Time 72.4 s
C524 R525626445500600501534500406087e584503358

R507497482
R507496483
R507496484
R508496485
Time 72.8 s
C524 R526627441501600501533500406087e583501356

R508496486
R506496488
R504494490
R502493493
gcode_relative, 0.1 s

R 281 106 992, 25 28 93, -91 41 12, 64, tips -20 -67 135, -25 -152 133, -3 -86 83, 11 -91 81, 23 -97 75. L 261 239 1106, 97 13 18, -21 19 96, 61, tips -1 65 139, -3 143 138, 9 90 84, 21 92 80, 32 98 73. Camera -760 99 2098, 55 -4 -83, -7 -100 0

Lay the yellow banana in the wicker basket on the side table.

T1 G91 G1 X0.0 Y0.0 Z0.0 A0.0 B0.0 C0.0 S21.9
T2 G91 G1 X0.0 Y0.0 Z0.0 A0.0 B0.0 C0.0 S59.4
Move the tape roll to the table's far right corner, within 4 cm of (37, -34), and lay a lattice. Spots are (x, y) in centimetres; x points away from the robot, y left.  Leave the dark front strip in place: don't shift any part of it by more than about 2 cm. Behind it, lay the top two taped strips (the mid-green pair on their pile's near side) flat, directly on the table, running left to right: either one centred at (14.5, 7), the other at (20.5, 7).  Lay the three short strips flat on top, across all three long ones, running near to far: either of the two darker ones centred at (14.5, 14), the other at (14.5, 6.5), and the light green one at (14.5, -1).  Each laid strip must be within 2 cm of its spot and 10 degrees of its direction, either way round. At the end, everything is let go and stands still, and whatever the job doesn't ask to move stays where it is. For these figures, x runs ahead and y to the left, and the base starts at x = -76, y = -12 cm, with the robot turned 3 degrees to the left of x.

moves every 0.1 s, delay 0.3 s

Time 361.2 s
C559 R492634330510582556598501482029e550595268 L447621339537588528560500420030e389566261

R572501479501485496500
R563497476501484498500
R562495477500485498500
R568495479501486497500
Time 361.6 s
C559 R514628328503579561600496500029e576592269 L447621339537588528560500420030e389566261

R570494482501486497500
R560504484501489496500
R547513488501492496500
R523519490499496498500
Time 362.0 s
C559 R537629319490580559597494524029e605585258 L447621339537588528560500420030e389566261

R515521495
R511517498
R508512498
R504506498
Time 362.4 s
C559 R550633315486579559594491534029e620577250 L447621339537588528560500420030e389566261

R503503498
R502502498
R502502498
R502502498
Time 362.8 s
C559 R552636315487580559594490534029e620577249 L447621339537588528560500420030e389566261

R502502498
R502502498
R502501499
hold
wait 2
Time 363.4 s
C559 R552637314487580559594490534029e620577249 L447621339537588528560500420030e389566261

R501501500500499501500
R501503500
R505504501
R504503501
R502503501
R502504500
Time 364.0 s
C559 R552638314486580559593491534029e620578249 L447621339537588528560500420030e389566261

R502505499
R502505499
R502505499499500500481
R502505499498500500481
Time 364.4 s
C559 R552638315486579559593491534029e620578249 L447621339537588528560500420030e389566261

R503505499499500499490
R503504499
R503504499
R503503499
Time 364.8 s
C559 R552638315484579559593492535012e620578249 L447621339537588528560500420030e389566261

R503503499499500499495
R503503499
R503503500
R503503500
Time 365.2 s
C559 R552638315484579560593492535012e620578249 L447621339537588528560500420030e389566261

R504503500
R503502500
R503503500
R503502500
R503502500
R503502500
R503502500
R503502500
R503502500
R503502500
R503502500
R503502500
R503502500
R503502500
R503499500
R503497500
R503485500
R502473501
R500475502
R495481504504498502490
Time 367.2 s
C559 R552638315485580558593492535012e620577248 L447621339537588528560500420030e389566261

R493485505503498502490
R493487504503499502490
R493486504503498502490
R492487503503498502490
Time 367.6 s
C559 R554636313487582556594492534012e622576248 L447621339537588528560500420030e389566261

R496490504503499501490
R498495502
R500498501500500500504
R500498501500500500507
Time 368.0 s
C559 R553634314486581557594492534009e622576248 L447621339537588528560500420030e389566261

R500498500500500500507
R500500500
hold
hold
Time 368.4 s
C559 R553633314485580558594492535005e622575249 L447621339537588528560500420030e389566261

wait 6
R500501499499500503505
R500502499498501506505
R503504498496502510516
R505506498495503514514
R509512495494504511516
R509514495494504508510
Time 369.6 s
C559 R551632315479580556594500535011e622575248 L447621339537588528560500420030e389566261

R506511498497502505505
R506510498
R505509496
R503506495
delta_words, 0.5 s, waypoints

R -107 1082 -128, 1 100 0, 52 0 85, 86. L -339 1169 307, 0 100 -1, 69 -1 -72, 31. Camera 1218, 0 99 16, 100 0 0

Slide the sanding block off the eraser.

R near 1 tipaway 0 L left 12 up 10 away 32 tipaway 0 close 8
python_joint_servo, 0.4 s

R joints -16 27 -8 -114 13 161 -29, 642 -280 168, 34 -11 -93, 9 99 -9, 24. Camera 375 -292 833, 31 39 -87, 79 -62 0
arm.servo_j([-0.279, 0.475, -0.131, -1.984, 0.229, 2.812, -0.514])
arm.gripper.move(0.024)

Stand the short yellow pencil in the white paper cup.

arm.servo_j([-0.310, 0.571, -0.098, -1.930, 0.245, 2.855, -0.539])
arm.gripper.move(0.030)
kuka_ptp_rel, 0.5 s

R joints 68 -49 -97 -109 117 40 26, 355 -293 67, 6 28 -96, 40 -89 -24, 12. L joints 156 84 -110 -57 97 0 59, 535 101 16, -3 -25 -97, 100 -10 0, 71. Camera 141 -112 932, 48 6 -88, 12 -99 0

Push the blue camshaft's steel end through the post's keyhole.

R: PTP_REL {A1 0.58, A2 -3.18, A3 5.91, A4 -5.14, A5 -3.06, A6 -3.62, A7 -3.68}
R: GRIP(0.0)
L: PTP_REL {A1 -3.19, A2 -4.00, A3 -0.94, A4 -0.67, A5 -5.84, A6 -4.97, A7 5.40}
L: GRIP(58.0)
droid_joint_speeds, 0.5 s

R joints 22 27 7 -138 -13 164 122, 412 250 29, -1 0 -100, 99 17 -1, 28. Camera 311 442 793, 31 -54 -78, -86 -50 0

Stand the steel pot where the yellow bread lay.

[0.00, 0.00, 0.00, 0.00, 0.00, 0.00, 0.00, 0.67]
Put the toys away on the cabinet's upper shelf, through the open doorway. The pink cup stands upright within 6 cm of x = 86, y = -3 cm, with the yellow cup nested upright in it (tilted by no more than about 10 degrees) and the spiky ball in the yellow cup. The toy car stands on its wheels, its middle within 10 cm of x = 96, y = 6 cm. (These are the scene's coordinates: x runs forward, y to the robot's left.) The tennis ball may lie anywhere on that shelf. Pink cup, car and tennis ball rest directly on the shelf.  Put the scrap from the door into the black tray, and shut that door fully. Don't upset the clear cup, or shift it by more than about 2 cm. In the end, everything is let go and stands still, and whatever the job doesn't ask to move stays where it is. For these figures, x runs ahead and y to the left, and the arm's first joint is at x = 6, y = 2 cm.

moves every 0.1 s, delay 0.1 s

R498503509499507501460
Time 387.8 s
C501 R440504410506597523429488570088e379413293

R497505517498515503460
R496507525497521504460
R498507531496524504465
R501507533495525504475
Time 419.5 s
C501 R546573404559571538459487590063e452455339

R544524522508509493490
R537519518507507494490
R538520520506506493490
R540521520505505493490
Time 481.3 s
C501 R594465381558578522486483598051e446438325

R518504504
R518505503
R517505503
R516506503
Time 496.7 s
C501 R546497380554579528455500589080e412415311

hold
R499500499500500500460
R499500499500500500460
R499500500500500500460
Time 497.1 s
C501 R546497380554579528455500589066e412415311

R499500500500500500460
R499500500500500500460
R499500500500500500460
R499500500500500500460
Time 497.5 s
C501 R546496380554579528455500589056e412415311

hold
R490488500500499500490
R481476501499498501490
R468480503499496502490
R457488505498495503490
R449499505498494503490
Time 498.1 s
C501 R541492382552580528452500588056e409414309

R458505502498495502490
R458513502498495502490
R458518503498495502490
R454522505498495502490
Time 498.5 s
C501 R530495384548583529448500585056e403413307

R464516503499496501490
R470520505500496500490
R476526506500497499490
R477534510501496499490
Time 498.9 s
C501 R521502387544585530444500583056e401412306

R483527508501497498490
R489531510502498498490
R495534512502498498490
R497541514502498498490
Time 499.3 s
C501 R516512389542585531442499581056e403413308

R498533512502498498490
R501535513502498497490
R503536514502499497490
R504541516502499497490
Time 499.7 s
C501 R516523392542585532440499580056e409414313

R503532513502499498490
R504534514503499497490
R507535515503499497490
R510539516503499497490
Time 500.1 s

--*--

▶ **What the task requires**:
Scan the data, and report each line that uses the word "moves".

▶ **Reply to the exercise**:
moves every 0.1 s, delay 0.3 s
moves every 0.1 s, delay 0.1 s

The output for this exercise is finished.